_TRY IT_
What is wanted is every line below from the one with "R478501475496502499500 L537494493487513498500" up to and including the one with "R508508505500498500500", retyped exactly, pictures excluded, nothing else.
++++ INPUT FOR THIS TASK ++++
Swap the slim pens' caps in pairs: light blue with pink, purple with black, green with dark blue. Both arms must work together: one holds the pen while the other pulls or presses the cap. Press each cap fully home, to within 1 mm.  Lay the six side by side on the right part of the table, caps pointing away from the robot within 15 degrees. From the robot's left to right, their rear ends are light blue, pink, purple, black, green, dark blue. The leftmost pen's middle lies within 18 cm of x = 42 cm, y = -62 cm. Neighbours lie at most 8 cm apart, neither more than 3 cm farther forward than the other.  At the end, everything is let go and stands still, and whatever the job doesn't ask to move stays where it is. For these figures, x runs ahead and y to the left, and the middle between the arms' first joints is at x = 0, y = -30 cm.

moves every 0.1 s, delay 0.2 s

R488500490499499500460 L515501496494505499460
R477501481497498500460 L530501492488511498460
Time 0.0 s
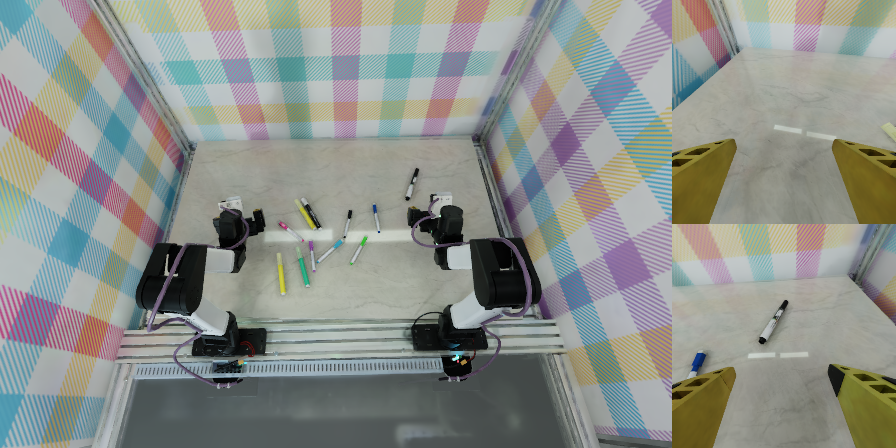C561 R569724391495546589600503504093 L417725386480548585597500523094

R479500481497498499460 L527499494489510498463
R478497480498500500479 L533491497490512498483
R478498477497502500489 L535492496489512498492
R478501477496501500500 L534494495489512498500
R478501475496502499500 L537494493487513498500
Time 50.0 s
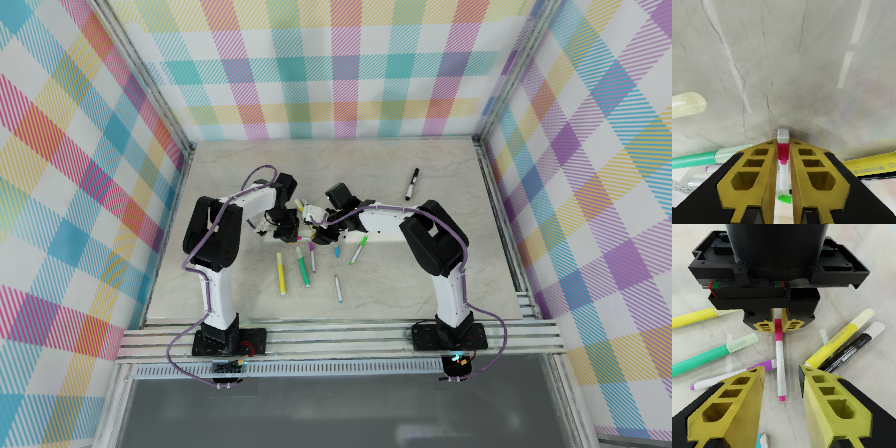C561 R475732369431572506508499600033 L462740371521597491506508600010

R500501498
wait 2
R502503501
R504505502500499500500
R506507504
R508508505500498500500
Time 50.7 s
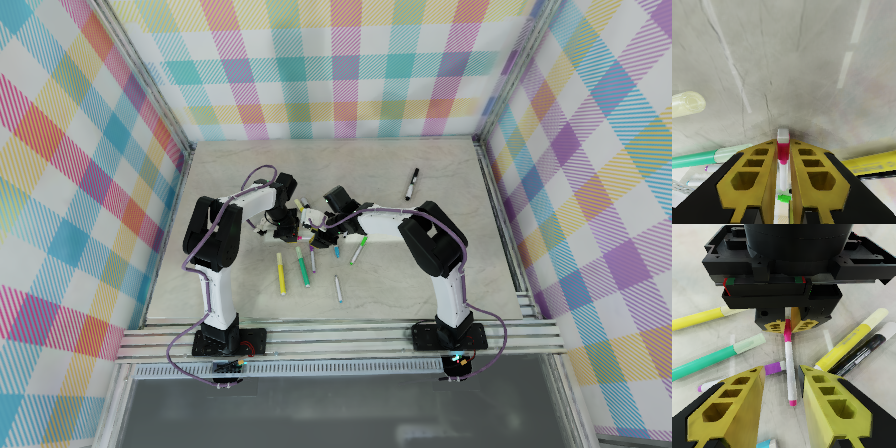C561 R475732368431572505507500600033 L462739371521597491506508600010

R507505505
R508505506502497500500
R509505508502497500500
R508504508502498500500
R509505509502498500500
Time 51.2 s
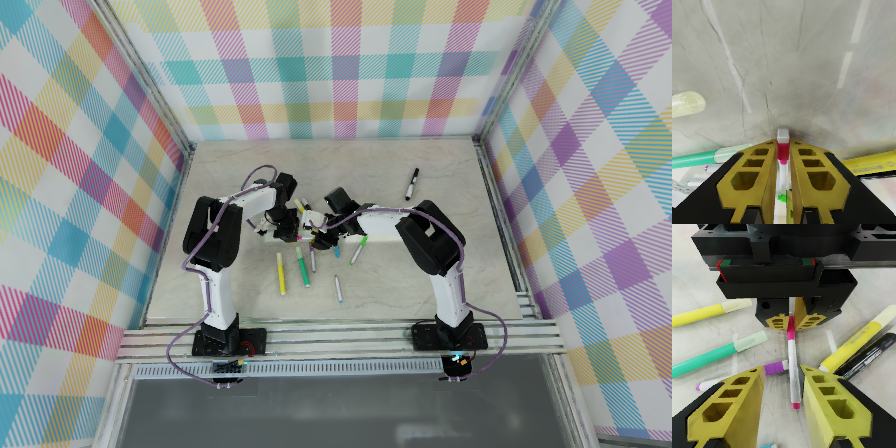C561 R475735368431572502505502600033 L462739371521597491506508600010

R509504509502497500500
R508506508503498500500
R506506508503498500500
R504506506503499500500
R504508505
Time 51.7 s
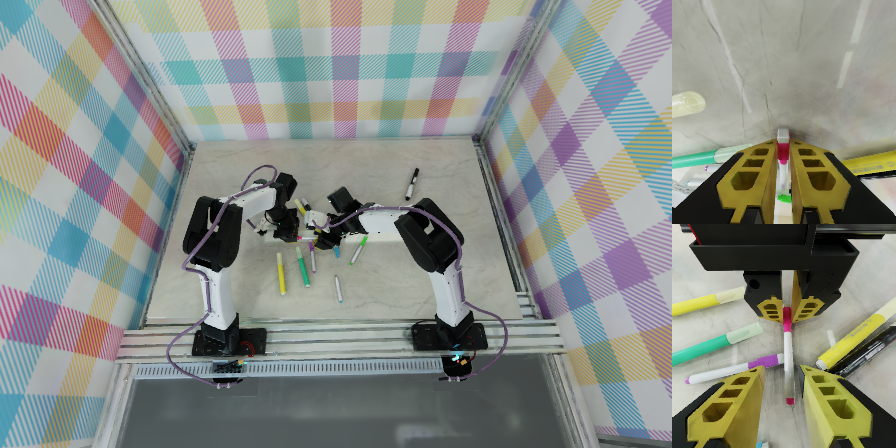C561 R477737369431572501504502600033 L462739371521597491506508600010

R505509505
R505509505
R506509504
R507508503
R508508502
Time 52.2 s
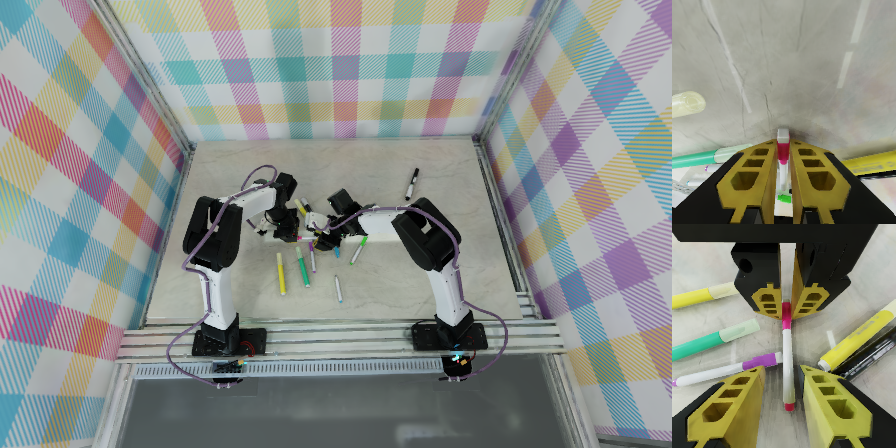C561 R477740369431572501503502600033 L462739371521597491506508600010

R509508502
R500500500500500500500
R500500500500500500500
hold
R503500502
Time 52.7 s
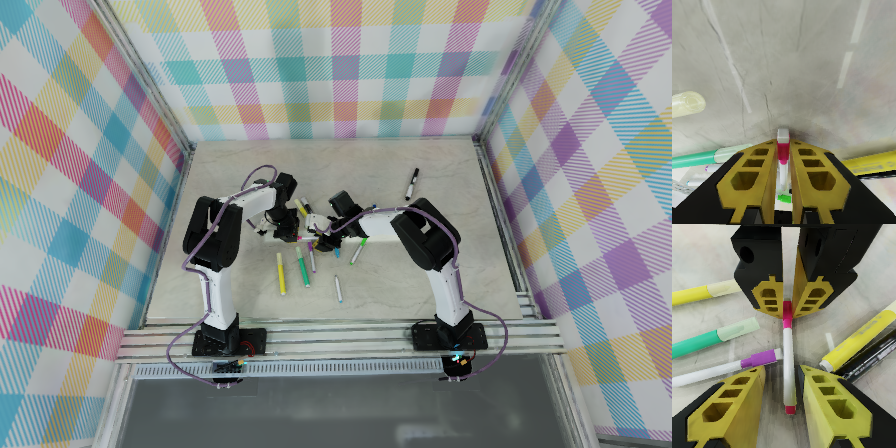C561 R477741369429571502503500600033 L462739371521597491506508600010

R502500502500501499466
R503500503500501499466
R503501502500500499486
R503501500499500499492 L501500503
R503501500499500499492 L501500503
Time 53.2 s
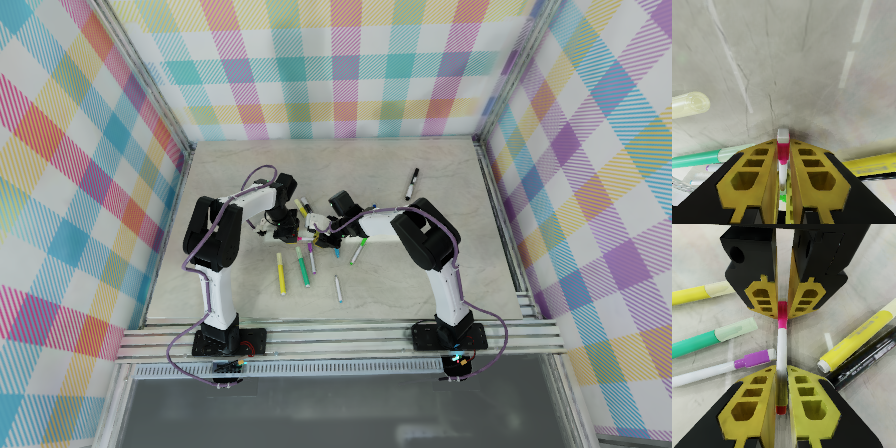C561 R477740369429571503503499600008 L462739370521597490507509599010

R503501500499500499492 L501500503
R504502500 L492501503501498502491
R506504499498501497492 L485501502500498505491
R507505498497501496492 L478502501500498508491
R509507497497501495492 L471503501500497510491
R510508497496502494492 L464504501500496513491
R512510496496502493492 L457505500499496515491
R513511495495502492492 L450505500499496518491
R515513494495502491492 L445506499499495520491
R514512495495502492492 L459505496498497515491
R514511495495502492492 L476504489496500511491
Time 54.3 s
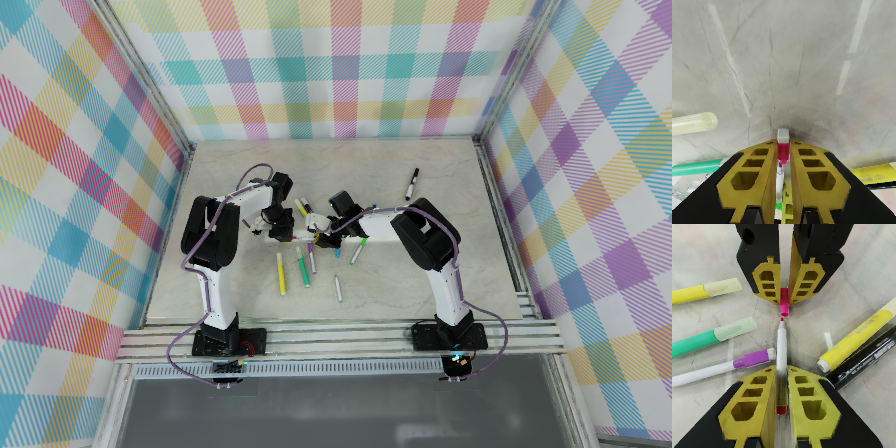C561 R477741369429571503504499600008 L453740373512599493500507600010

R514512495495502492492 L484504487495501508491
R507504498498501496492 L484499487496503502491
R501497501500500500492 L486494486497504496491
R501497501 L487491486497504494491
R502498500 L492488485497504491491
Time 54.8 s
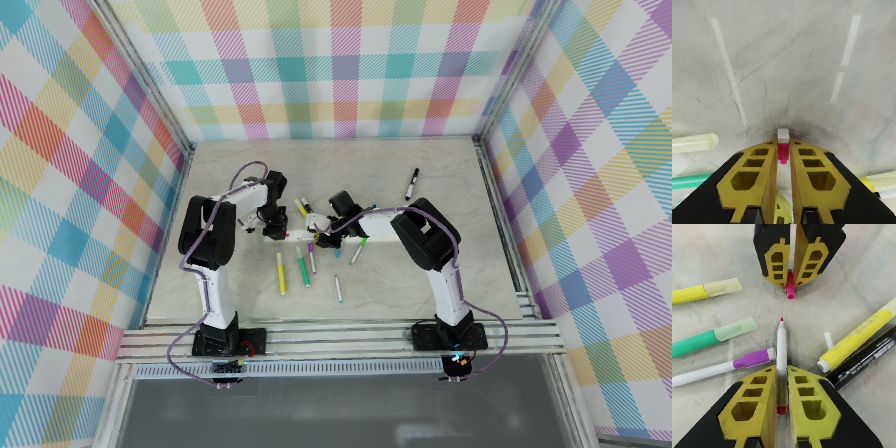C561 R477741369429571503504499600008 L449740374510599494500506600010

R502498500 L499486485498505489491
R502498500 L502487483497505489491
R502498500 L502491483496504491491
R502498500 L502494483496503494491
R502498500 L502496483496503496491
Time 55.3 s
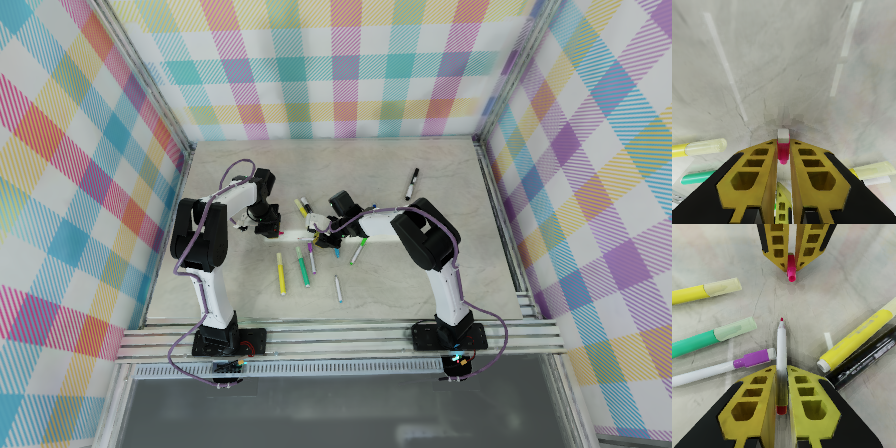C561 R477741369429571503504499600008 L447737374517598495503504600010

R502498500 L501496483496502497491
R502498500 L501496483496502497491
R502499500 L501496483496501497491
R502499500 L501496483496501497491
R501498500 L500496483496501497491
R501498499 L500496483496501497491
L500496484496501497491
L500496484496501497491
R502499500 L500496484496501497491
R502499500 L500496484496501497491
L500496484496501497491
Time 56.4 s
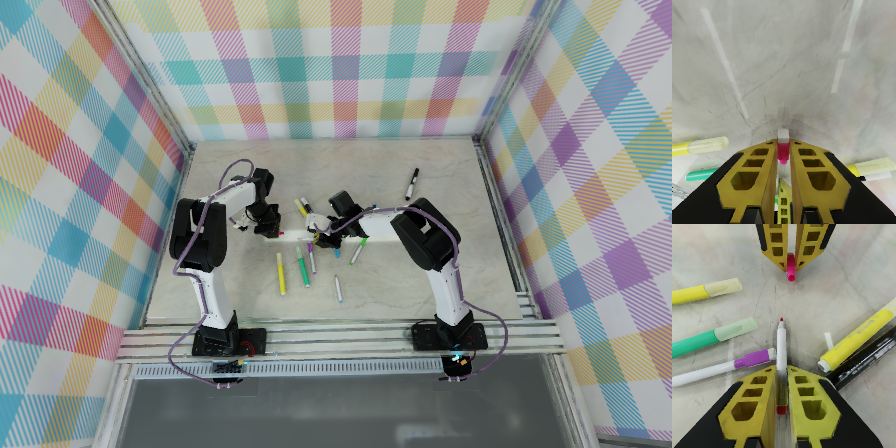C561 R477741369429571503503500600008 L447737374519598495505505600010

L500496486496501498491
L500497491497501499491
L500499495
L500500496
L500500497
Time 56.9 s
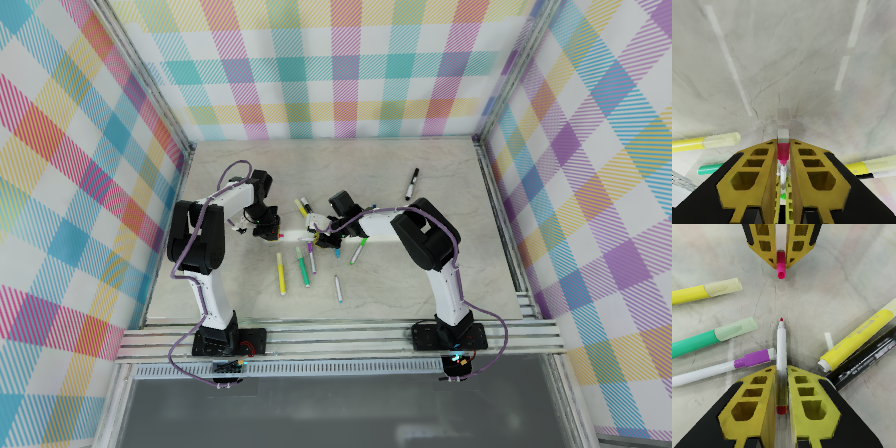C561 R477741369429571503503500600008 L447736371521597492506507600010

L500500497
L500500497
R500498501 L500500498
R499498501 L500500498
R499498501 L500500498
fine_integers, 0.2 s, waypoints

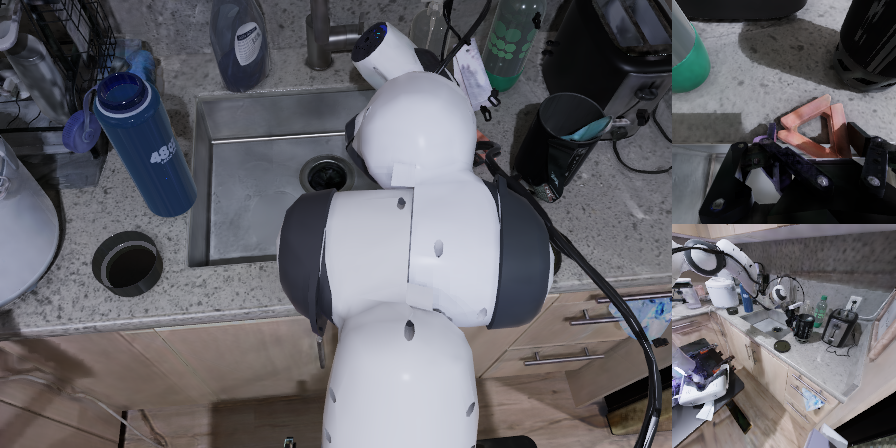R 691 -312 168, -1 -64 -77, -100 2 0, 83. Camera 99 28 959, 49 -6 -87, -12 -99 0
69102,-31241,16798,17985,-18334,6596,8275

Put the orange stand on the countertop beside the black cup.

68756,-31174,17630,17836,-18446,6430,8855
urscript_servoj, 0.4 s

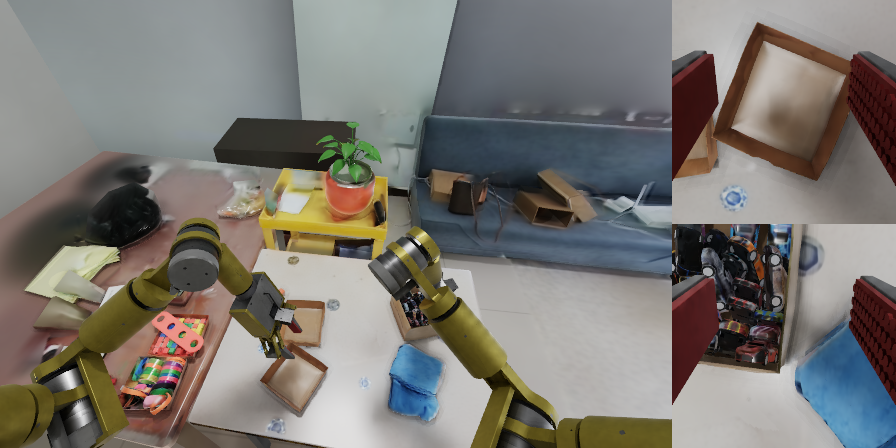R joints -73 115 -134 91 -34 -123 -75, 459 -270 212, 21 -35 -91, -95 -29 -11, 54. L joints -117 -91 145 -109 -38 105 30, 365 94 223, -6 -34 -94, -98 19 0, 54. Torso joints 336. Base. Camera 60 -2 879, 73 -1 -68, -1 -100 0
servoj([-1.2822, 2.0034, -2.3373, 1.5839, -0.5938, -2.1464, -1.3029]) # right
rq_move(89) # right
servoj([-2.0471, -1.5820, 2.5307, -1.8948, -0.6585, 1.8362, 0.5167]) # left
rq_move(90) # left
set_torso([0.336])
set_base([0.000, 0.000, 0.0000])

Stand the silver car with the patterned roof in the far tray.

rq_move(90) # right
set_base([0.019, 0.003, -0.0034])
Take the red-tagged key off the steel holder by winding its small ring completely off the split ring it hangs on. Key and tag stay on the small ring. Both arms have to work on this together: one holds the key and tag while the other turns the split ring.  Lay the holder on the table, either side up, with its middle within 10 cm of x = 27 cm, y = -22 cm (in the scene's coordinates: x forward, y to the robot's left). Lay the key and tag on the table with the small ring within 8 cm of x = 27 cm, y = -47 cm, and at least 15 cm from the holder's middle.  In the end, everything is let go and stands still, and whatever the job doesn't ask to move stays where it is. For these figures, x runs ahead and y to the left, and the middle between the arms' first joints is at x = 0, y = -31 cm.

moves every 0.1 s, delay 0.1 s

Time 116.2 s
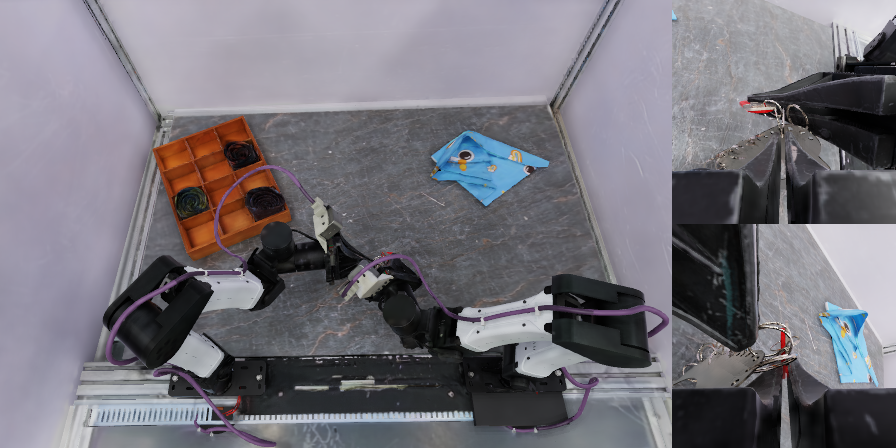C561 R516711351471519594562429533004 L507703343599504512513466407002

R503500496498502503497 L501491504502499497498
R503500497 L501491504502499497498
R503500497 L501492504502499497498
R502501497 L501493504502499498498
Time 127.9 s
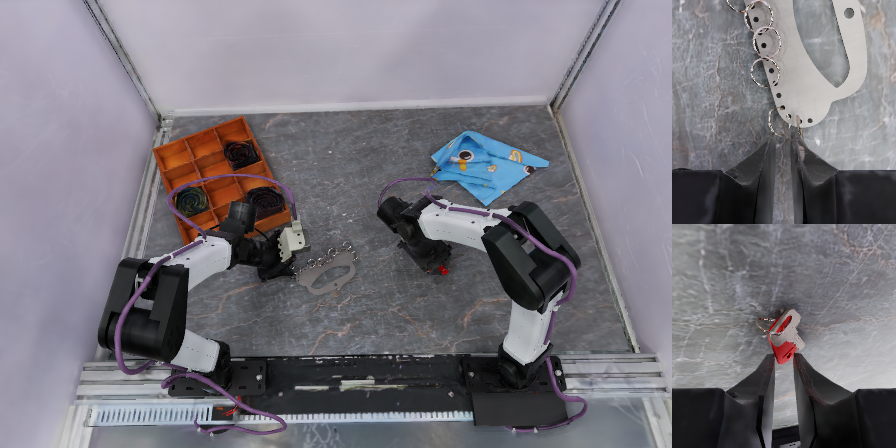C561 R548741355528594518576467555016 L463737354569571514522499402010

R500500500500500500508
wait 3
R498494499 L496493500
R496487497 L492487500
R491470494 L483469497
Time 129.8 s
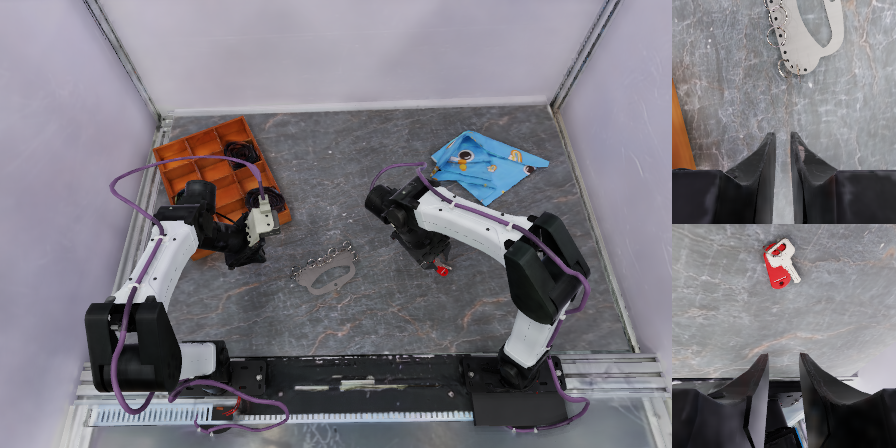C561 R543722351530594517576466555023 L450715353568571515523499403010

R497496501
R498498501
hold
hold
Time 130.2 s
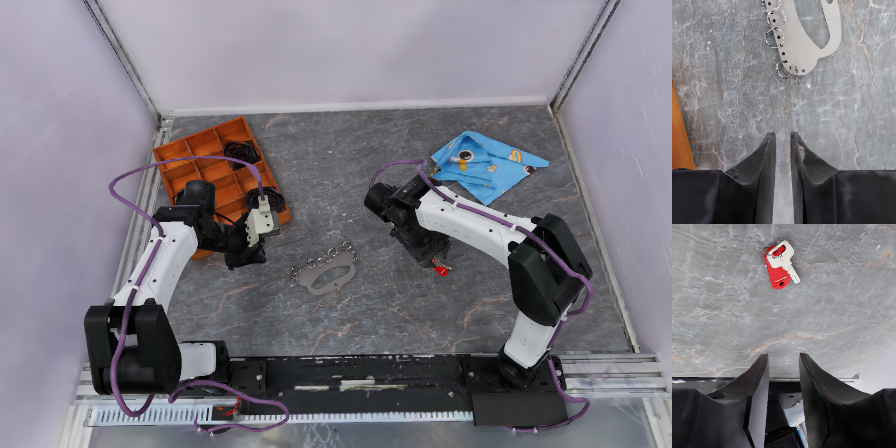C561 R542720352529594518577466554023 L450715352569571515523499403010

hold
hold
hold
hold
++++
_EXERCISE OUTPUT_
R478501475496502499500 L537494493487513498500
Time 50.0 s
C561 R475732369431572506508499600033 L462740371521597491506508600010

R500501498
wait 2
R502503501
R504505502500499500500
R506507504
R508508505500498500500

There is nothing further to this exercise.